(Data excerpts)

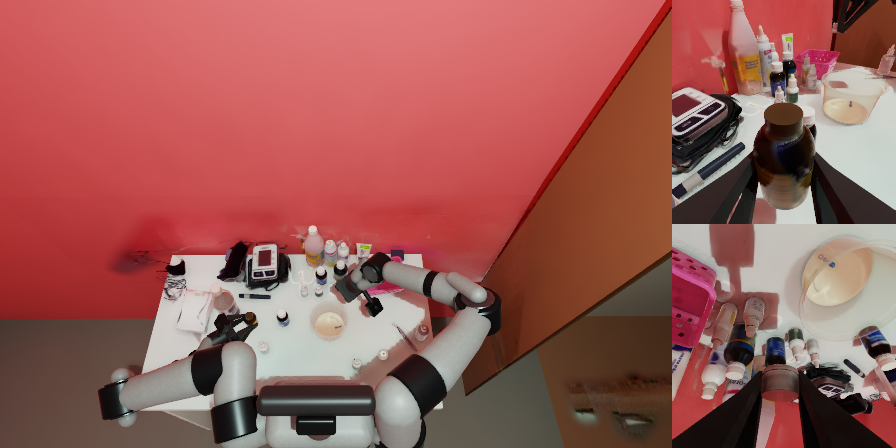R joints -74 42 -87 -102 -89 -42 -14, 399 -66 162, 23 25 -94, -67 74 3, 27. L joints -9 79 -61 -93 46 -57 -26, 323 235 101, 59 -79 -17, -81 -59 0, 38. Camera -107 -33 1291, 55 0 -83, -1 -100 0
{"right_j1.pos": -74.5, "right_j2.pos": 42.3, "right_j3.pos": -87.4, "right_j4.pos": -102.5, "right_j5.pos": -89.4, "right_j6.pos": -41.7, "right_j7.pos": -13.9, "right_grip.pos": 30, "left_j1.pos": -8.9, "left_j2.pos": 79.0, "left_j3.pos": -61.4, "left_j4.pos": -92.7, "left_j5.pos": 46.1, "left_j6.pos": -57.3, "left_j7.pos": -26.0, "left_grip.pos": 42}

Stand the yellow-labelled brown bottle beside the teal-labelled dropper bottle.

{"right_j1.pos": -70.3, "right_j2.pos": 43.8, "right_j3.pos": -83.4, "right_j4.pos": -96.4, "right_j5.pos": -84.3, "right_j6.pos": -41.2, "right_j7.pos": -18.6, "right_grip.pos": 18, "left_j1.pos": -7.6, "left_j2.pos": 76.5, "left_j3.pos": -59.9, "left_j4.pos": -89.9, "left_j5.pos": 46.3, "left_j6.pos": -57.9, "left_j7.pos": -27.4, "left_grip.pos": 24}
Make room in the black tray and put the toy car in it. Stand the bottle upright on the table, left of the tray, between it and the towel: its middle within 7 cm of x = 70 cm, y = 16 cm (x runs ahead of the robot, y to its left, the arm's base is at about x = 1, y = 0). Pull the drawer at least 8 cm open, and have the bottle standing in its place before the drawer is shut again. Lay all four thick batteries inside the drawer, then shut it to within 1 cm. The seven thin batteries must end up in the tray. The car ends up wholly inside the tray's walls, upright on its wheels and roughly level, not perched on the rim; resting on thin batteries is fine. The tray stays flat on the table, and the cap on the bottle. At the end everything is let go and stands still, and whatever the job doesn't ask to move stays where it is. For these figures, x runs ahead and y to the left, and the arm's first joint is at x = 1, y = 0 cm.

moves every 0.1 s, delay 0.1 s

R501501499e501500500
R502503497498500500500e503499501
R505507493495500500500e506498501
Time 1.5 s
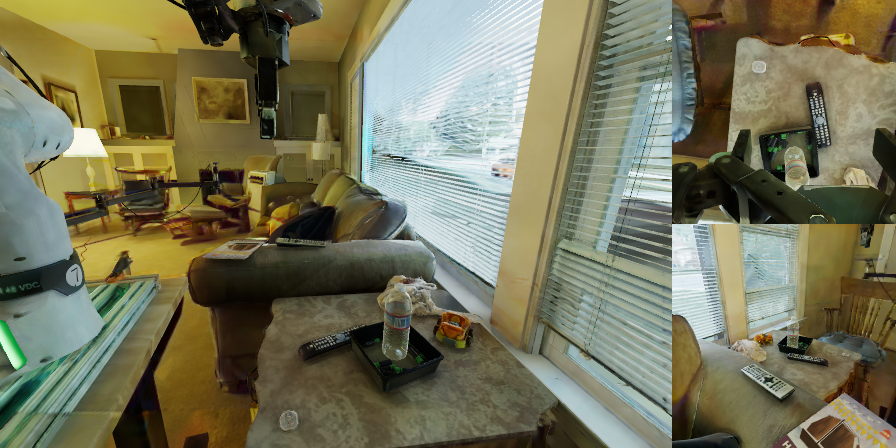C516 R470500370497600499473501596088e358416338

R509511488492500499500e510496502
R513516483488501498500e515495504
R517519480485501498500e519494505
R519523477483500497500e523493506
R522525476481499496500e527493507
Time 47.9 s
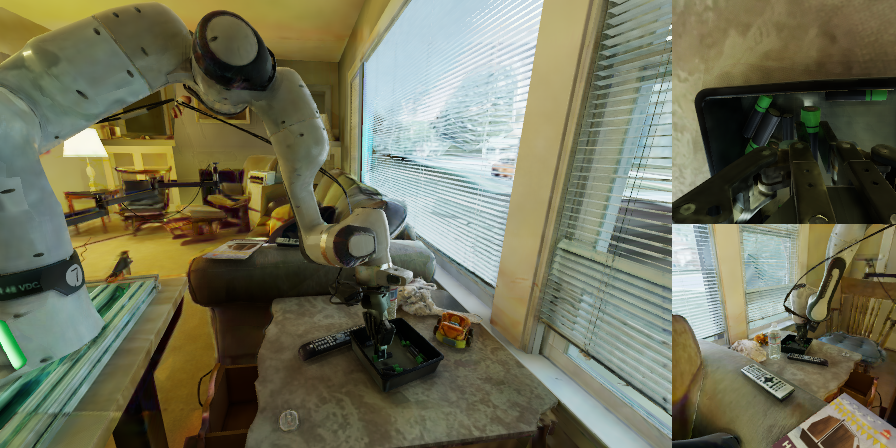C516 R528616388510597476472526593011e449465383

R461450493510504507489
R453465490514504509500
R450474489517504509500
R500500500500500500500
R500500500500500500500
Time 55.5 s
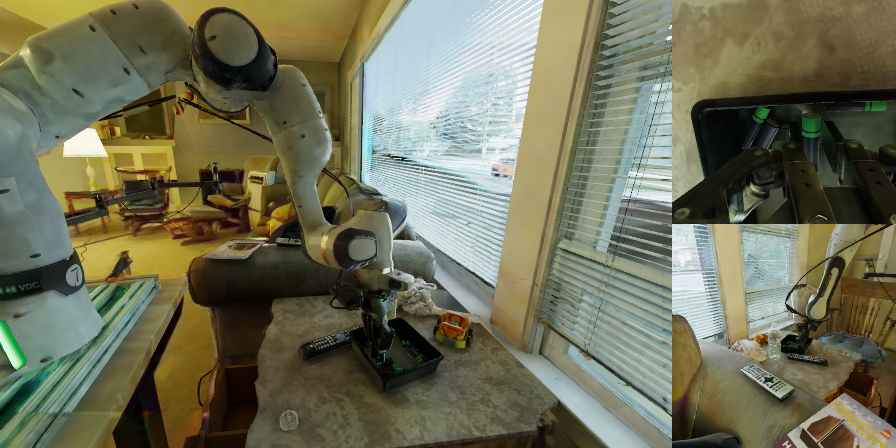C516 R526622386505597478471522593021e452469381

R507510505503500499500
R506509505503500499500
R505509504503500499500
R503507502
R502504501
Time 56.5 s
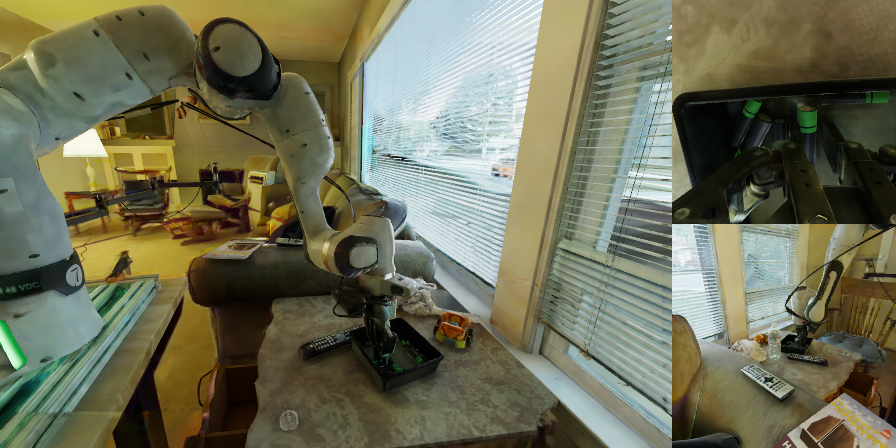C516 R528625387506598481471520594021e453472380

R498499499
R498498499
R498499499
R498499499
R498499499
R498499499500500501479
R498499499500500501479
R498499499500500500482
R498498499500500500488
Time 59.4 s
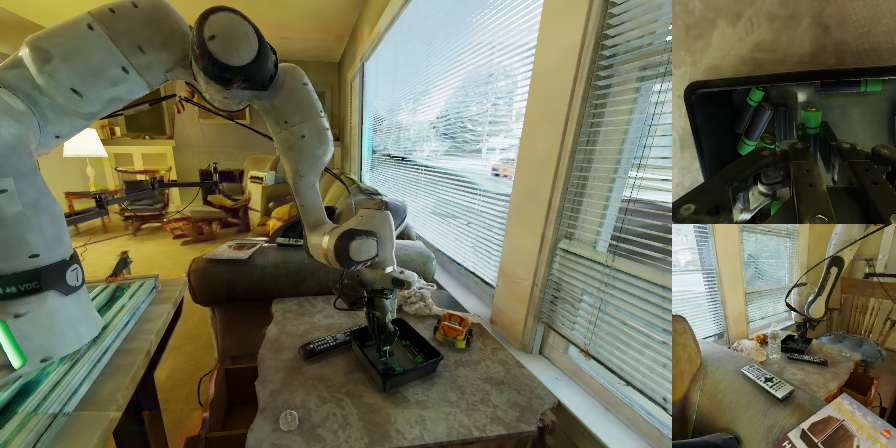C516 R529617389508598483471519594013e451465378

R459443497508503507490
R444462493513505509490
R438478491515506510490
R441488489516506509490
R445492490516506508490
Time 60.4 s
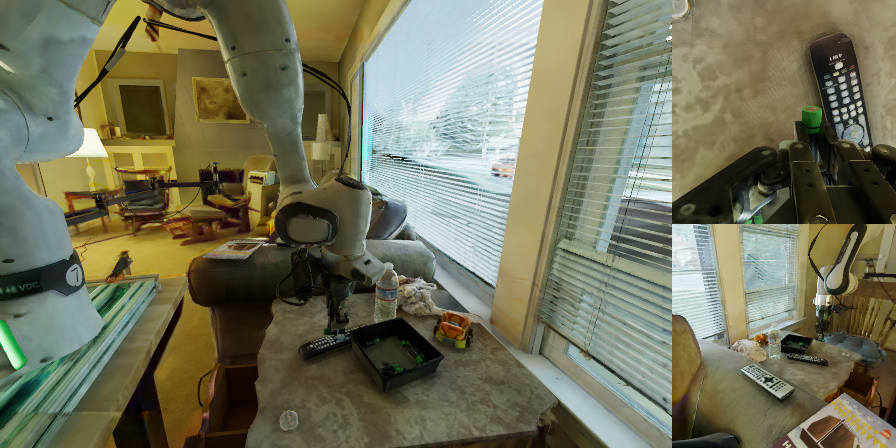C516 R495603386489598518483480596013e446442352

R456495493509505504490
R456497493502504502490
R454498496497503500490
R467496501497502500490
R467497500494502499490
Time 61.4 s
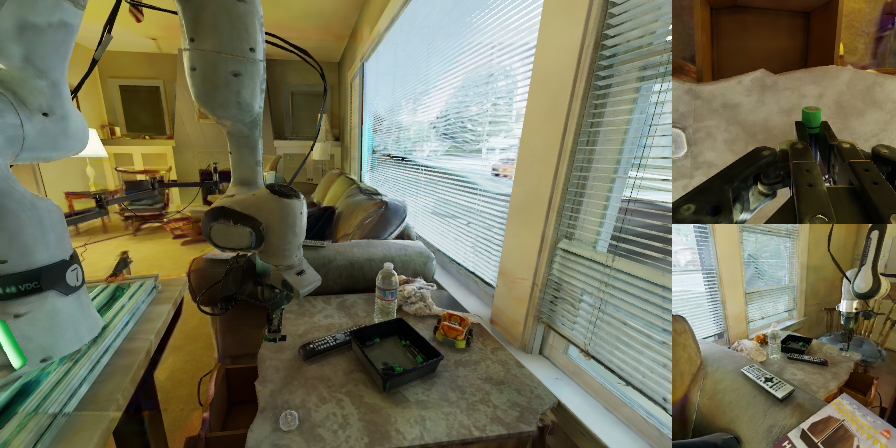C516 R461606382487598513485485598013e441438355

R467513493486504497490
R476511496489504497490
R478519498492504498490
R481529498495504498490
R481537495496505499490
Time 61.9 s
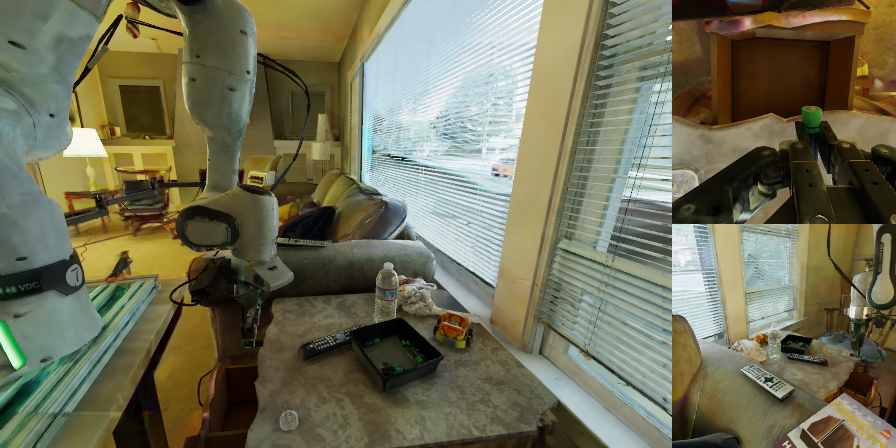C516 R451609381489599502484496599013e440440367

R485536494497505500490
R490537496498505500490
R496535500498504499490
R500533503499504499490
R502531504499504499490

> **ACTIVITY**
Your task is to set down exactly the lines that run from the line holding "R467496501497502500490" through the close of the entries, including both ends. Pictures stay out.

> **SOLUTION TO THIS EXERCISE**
R467496501497502500490
R467497500494502499490
Time 61.4 s
C516 R461606382487598513485485598013e441438355

R467513493486504497490
R476511496489504497490
R478519498492504498490
R481529498495504498490
R481537495496505499490
Time 61.9 s
C516 R451609381489599502484496599013e440440367

R485536494497505500490
R490537496498505500490
R496535500498504499490
R500533503499504499490
R502531504499504499490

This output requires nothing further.